Taken together, the findings of the present study have a number of important implications. Specifically, the faster and more robust skill acquisition demonstrated by the robotic-trained group should translate into shorter training durations as trainees can move onto acquiring other important skills (decision-making, communication etc.) sooner once they have mastered the technical surgical skills. This truncated learning curve might also lead to substantial cost savings that offset the higher recruitment and operational costs associated with the robotic system [21]. Although robotic training programs are rare due to issues regarding access to robotic systems, the results of the current study suggest that such programs might lead to the acquisition of technical surgical skills that can be maintained over time and under stressful multi-tasking conditions. This is an important finding given the important influence stress can have on surgical performance [22], and the frequency with which surgeons have to deal with auditory distractions in the operating room [23].
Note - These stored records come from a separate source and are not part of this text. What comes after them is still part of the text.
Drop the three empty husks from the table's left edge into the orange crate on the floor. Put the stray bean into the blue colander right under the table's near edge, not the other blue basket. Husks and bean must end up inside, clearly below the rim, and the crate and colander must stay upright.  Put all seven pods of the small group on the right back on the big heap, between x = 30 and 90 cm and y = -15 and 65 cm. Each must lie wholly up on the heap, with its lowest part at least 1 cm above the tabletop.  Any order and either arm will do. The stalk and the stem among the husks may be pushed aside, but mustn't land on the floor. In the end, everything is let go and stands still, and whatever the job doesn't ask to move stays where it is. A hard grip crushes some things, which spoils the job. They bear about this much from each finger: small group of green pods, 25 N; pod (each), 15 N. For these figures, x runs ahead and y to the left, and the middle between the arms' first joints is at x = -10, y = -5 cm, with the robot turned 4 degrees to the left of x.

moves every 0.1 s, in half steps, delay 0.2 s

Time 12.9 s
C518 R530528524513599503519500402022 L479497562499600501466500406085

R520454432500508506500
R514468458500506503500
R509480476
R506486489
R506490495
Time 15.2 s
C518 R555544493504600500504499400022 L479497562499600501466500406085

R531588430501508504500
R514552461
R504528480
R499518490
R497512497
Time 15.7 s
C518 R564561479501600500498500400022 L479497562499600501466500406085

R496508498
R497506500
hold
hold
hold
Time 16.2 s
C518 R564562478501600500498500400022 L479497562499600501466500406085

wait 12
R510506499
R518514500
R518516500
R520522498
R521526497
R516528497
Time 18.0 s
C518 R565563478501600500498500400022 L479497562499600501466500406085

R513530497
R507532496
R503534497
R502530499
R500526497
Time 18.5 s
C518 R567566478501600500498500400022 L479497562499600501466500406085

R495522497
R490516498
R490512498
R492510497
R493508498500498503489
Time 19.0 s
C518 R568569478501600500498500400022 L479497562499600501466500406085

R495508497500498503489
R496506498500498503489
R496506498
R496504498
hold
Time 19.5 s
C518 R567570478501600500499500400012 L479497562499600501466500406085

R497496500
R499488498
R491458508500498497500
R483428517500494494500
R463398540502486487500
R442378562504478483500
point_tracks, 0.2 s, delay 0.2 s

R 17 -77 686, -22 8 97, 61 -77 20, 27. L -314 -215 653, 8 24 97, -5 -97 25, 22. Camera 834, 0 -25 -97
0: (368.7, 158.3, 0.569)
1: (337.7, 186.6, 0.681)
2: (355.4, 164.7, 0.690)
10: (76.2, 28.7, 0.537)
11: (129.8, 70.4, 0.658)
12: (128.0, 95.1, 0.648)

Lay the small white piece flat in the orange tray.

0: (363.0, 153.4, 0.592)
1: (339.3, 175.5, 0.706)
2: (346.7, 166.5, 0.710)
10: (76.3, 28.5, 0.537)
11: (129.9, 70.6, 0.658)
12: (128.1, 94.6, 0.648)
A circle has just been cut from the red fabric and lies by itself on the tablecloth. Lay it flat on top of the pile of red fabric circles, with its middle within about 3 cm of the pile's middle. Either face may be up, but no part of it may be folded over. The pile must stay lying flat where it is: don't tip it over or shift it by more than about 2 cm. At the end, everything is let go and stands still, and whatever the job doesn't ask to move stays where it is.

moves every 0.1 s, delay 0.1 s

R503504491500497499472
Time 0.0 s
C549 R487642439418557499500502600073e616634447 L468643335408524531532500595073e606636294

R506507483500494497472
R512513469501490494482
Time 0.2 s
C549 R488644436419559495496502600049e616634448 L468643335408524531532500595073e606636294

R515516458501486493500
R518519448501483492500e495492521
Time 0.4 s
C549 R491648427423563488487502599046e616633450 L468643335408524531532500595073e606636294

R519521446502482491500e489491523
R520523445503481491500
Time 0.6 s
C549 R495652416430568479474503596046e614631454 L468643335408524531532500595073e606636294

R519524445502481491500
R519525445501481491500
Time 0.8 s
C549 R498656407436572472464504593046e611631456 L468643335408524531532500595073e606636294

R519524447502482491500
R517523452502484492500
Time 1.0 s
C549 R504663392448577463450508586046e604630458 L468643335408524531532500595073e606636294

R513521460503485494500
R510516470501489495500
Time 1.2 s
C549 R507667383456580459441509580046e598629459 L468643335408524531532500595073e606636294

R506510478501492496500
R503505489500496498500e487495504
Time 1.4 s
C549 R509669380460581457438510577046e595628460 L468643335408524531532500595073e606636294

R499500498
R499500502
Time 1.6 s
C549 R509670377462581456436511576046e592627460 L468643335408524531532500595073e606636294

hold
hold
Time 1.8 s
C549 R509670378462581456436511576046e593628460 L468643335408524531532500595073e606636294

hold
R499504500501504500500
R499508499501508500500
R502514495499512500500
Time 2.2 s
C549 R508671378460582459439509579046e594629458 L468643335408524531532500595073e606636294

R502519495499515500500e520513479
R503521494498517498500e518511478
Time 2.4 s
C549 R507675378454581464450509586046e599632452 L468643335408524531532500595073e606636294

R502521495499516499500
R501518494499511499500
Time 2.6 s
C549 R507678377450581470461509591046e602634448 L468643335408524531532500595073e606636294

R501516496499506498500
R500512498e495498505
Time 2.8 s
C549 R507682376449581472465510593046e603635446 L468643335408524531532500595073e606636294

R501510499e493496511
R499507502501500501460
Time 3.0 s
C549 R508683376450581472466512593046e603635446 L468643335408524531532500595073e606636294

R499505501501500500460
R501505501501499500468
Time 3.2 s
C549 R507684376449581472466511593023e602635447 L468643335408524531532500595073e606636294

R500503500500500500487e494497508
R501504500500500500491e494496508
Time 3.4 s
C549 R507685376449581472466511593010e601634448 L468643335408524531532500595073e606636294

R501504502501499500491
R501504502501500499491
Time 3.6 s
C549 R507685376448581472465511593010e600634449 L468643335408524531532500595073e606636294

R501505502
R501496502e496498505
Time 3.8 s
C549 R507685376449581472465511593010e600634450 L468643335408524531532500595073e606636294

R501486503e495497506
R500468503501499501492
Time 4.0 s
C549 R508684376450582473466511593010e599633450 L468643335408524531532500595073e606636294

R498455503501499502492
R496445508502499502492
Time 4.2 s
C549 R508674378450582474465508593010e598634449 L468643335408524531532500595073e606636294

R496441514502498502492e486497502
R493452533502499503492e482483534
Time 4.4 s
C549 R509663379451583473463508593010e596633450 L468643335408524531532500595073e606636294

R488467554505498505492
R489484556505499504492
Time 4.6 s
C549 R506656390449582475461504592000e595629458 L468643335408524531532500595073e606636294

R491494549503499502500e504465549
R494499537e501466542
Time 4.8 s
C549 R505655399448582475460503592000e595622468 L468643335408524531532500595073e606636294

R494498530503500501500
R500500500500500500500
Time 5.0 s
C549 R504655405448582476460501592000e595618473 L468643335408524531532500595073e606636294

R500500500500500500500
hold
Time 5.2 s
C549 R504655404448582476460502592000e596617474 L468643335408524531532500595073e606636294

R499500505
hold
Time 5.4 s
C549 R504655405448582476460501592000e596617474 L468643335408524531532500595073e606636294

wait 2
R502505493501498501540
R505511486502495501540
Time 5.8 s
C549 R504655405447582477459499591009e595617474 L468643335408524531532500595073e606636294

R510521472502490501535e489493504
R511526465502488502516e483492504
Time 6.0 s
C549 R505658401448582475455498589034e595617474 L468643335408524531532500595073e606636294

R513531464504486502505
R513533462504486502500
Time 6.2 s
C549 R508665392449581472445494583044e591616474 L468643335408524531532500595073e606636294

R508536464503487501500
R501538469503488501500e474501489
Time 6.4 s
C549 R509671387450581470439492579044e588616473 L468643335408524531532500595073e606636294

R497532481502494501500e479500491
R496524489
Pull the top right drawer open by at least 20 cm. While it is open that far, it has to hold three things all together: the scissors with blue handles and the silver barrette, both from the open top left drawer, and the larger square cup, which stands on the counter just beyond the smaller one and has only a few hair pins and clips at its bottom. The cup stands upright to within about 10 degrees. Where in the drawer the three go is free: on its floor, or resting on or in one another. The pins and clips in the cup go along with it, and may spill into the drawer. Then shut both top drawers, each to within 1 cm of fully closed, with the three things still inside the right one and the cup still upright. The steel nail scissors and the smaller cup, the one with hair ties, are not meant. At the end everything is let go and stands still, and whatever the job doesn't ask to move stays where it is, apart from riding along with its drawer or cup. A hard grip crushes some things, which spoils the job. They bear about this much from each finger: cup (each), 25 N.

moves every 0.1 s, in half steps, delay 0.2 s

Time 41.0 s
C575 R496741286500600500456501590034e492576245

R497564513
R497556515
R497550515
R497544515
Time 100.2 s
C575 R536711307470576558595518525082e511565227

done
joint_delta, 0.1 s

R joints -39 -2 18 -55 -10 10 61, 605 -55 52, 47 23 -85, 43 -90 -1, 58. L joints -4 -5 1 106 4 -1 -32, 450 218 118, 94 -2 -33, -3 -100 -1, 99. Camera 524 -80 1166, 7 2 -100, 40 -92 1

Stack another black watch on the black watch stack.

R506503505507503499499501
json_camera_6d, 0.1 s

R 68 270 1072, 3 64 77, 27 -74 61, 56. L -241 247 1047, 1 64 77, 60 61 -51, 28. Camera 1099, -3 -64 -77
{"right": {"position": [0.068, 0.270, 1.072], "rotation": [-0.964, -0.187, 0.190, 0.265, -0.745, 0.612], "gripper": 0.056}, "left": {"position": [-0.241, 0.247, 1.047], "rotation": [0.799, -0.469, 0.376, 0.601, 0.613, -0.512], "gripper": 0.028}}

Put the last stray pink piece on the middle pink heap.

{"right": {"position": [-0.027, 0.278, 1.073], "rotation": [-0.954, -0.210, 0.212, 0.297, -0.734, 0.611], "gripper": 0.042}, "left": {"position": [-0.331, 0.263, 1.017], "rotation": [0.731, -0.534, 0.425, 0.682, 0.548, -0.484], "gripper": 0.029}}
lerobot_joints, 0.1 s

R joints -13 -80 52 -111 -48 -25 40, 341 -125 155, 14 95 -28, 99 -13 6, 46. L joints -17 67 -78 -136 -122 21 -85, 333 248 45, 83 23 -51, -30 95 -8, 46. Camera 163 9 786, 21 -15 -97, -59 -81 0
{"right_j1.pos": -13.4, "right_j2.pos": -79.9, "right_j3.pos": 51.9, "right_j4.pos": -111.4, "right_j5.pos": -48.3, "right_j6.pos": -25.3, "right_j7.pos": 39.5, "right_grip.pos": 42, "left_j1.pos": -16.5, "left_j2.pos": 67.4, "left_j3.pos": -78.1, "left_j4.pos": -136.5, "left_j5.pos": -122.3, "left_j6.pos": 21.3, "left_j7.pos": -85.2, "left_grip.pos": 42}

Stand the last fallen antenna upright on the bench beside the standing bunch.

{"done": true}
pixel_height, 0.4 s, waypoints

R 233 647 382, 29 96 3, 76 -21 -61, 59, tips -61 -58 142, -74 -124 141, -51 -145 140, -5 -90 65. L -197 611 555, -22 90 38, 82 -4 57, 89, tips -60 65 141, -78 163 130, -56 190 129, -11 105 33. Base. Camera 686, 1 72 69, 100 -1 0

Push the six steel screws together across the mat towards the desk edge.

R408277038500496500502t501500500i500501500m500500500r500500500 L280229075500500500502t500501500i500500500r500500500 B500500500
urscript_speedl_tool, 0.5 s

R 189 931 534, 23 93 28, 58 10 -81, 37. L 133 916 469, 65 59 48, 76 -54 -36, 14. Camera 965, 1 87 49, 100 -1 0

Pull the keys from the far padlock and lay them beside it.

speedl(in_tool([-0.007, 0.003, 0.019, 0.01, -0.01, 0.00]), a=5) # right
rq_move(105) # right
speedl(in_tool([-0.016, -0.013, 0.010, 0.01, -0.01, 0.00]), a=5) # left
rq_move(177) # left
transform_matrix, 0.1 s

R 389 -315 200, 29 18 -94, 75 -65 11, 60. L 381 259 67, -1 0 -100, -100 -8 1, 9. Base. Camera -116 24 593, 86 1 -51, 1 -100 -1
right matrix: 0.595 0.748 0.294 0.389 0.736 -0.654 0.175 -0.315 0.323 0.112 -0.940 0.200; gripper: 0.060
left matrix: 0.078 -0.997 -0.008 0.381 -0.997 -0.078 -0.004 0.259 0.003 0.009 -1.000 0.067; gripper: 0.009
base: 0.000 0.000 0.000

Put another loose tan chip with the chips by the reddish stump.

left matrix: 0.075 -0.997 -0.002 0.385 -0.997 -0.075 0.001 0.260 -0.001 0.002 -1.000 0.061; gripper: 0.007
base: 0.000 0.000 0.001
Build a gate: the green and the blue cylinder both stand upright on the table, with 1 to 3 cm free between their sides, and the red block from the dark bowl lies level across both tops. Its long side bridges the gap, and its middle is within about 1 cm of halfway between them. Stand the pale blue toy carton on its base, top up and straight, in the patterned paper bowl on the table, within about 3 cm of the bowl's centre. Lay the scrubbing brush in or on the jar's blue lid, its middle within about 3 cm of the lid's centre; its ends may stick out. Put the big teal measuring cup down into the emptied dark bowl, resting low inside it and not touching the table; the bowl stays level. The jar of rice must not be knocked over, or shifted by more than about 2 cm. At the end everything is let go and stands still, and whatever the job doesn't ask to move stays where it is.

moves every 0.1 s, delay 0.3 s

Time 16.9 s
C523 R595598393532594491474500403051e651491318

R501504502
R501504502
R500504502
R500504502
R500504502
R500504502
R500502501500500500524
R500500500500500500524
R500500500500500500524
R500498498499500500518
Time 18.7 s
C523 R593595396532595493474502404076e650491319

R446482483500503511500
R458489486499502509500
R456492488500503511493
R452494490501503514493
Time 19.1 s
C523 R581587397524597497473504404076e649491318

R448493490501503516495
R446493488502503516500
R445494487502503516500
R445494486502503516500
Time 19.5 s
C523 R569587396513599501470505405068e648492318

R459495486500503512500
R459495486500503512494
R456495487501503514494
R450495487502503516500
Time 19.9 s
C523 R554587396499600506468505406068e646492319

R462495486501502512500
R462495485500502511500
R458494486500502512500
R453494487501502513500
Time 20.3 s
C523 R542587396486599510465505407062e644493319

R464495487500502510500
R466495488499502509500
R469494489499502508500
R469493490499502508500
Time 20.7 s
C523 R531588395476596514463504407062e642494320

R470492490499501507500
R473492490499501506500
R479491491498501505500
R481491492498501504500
To conclude, the results of the present study highlight the benefits of using robotic technology for the acquisition of technical surgical skills. The novice participants were able to perform the surgical task more quickly and accurately using the robotic platform as well as showing transferability of surgical skills to a different and more difficult task. This learning advantage was also maintained over an extended period of time and while performing a surgical task under stressful multi-tasking conditions. Importantly, the expedited acquisition of technical surgical skills might lead to shorter training durations and thus reduced training costs relative to training laparoscopic skills.